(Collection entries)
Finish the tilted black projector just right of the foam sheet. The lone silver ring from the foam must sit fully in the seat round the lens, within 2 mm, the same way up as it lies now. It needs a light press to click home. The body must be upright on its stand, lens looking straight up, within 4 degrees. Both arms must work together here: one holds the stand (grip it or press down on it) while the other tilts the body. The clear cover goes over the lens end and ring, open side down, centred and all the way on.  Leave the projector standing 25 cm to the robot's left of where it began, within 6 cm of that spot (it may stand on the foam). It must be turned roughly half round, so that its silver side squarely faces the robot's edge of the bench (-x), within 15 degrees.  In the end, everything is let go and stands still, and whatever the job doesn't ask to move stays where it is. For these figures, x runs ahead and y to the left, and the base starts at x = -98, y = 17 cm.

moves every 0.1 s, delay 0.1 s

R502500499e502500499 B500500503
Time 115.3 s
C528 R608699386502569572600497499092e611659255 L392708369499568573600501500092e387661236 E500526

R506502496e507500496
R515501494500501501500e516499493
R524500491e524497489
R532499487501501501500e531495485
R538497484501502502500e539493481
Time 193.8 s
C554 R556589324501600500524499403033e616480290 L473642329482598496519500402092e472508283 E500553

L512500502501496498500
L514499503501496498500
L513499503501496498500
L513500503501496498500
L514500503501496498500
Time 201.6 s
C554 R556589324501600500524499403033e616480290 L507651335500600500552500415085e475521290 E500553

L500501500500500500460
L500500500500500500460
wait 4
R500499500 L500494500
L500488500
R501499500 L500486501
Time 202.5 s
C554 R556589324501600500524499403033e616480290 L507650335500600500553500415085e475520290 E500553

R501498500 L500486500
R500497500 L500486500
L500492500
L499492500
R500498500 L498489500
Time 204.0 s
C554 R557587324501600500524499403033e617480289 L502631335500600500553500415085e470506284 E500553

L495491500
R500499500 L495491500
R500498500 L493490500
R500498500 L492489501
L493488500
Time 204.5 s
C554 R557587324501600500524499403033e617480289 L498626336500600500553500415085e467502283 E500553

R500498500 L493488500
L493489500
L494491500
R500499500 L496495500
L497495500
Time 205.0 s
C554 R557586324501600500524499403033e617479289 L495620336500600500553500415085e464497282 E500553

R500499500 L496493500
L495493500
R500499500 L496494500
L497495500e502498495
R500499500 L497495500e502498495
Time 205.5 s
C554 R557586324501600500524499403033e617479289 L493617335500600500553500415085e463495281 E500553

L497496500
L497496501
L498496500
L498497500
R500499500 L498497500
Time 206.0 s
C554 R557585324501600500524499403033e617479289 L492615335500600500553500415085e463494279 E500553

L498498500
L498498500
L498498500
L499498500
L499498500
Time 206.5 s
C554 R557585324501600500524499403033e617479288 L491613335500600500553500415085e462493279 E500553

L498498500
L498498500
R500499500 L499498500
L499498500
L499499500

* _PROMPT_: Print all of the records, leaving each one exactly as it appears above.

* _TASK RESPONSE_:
Finish the tilted black projector just right of the foam sheet. The lone silver ring from the foam must sit fully in the seat round the lens, within 2 mm, the same way up as it lies now. It needs a light press to click home. The body must be upright on its stand, lens looking straight up, within 4 degrees. Both arms must work together here: one holds the stand (grip it or press down on it) while the other tilts the body. The clear cover goes over the lens end and ring, open side down, centred and all the way on.  Leave the projector standing 25 cm to the robot's left of where it began, within 6 cm of that spot (it may stand on the foam). It must be turned roughly half round, so that its silver side squarely faces the robot's edge of the bench (-x), within 15 degrees.  In the end, everything is let go and stands still, and whatever the job doesn't ask to move stays where it is. For these figures, x runs ahead and y to the left, and the base starts at x = -98, y = 17 cm.

moves every 0.1 s, delay 0.1 s

R502500499e502500499 B500500503
Time 115.3 s
C528 R608699386502569572600497499092e611659255 L392708369499568573600501500092e387661236 E500526

R506502496e507500496
R515501494500501501500e516499493
R524500491e524497489
R532499487501501501500e531495485
R538497484501502502500e539493481
Time 193.8 s
C554 R556589324501600500524499403033e616480290 L473642329482598496519500402092e472508283 E500553

L512500502501496498500
L514499503501496498500
L513499503501496498500
L513500503501496498500
L514500503501496498500
Time 201.6 s
C554 R556589324501600500524499403033e616480290 L507651335500600500552500415085e475521290 E500553

L500501500500500500460
L500500500500500500460
wait 4
R500499500 L500494500
L500488500
R501499500 L500486501
Time 202.5 s
C554 R556589324501600500524499403033e616480290 L507650335500600500553500415085e475520290 E500553

R501498500 L500486500
R500497500 L500486500
L500492500
L499492500
R500498500 L498489500
Time 204.0 s
C554 R557587324501600500524499403033e617480289 L502631335500600500553500415085e470506284 E500553

L495491500
R500499500 L495491500
R500498500 L493490500
R500498500 L492489501
L493488500
Time 204.5 s
C554 R557587324501600500524499403033e617480289 L498626336500600500553500415085e467502283 E500553

R500498500 L493488500
L493489500
L494491500
R500499500 L496495500
L497495500
Time 205.0 s
C554 R557586324501600500524499403033e617479289 L495620336500600500553500415085e464497282 E500553

R500499500 L496493500
L495493500
R500499500 L496494500
L497495500e502498495
R500499500 L497495500e502498495
Time 205.5 s
C554 R557586324501600500524499403033e617479289 L493617335500600500553500415085e463495281 E500553

L497496500
L497496501
L498496500
L498497500
R500499500 L498497500
Time 206.0 s
C554 R557585324501600500524499403033e617479289 L492615335500600500553500415085e463494279 E500553

L498498500
L498498500
L498498500
L499498500
L499498500
Time 206.5 s
C554 R557585324501600500524499403033e617479288 L491613335500600500553500415085e462493279 E500553

L498498500
L498498500
R500499500 L499498500
L499498500
L499499500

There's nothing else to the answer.